I was probably the only one that was happy at the rubber band factory, and that was only because I was challenged, I was using my talents. If there was one thing that a factory town needs, it’s an ace forklift operator.
When the factory shut down, the bouncing ball of despair bounced all over town, the other small factories shut down too, soon there was not only nothing to lift in town, but nothing to fork. I became just another face in the crowd hanging out at the unemployment office where Roy the janitor says for the thousandth time, “You think I wanted to mop up elastic band residue for the rest of my god damn life? No … No I didn’t.”
“What do you want to do then?” I asked, particularly because I didn’t know what I wanted to do either, and I was looking for ideas.
“I want my cable TV back. My neighbor lost his factory job too. I had a wire running from his house to mine. They shut his cable off and now inadvertently, I don’t have it any longer either. It’s a bunch of bullshit.”
Maybe that’s why I liked the tire pile, it reminded me of my time at the factory. Both of those places smelled the same. Stunk of rubber. Funny how you can grow to miss anything. Even rubber.
My biggest problem with the junkyard was the junkyard dog. She hated me. Whenever I drove by, she attacked the forklift and snarled, foam spraying everywhere. She bit the wheels and the forks. She tried desperately to get inside to the cab to rip me apart. This was bothersome.
The previous fork lift operator had wrapped the cab in chicken wire and fabricated makeshift doors out of the hoods from Carter-era Dodge Omnis: one red, one brown.
These defenses were primitive at best, but worked well enough. I was safe as long as I kept my hands and feet in the vehicle at all times.
It was utter hell las the dog smashed against ‘the armor’ while I cruised slow through the junkyard towards the car crusher, broken vehicle on my forks.
The only solace I had then was talking to Randy who was living in a motel across from a bar that was condemned.

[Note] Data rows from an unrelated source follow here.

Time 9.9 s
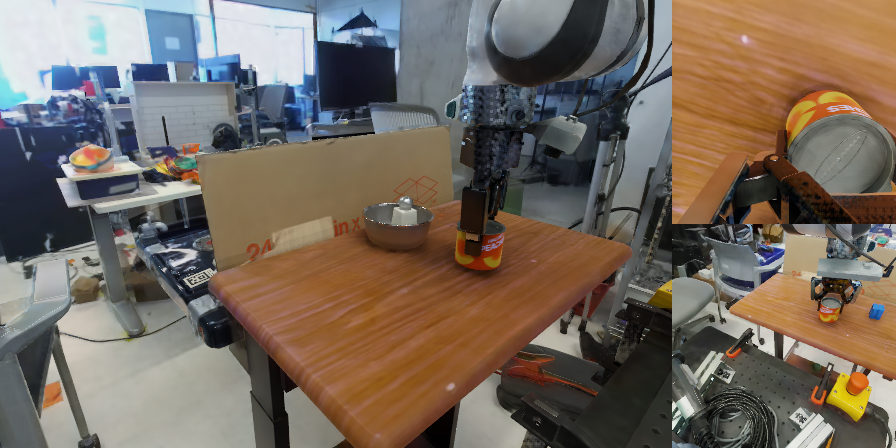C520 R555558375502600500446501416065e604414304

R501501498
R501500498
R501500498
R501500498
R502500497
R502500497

The power was out in the bar but we drank in it anyway.
Some girls he knew, always brought beer with them. They said so little though, that I never even got their names even though we hung out almost daily over the course of that spring. They were losers. So was Randy. We all were.
One nameless girl said, “Did you know that dogs can smell weakness? Maybe you should get some cologne …”
I ignored the suggestion.
“I smell fine.”
My friend Randy, used to have a nice cushy job and a house on Maple Ave. behind the park, but he lost his job. The park is still there. So is Maple Street. A lot of the people from Maple Street live in the park.
“That place is depressing.” I said about the junkyard.
“At least you’ve got a job,” Randy said. He was making a living by returning stray shopping carts at the local Food Universe for the quarters left in the locking mechanisms.
He was also going to thrift stores and checking pockets of jeans and coats for leftover money. Mostly he found pens and gas station receipts, stray grocery shopping lists, to-do lists from twenty five years ago, unfulfilled.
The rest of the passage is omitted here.